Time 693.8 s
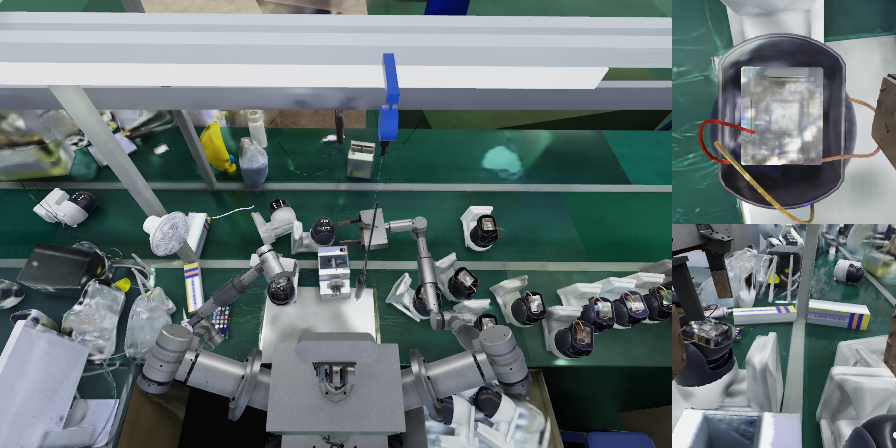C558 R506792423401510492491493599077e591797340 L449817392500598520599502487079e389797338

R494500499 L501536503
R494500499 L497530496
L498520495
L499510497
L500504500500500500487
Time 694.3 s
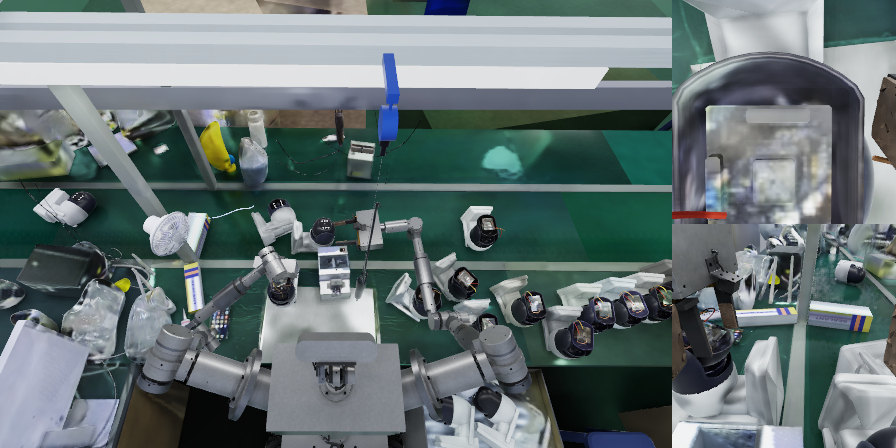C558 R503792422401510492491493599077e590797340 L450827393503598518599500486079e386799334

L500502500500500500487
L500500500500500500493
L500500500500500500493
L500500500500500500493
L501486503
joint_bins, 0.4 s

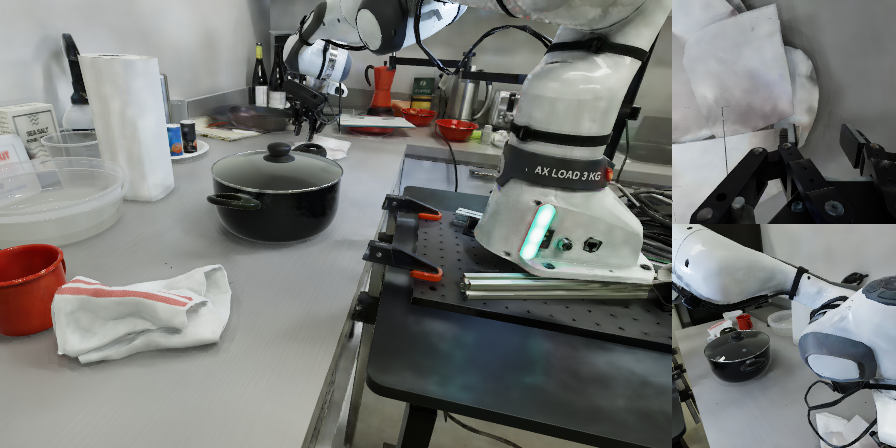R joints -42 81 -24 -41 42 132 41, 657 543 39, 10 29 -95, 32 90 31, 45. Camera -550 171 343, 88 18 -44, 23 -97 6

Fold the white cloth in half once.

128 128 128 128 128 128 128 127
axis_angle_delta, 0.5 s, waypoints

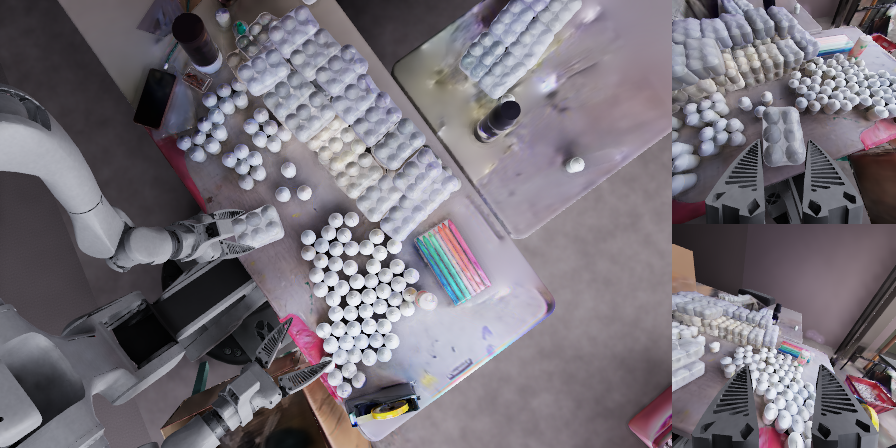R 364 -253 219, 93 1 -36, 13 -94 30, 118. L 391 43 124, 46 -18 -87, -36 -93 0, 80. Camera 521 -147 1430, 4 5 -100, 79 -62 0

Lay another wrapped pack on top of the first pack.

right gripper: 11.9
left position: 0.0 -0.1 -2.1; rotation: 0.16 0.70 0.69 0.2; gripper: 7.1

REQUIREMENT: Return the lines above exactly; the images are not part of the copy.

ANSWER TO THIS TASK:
Time 693.8 s
C558 R506792423401510492491493599077e591797340 L449817392500598520599502487079e389797338

R494500499 L501536503
R494500499 L497530496
L498520495
L499510497
L500504500500500500487
Time 694.3 s
C558 R503792422401510492491493599077e590797340 L450827393503598518599500486079e386799334

L500502500500500500487
L500500500500500500493
L500500500500500500493
L500500500500500500493
L501486503
joint_bins, 0.4 s

R joints -42 81 -24 -41 42 132 41, 657 543 39, 10 29 -95, 32 90 31, 45. Camera -550 171 343, 88 18 -44, 23 -97 6

Fold the white cloth in half once.

128 128 128 128 128 128 128 127
axis_angle_delta, 0.5 s, waypoints

R 364 -253 219, 93 1 -36, 13 -94 30, 118. L 391 43 124, 46 -18 -87, -36 -93 0, 80. Camera 521 -147 1430, 4 5 -100, 79 -62 0

Lay another wrapped pack on top of the first pack.

right gripper: 11.9
left position: 0.0 -0.1 -2.1; rotation: 0.16 0.70 0.69 0.2; gripper: 7.1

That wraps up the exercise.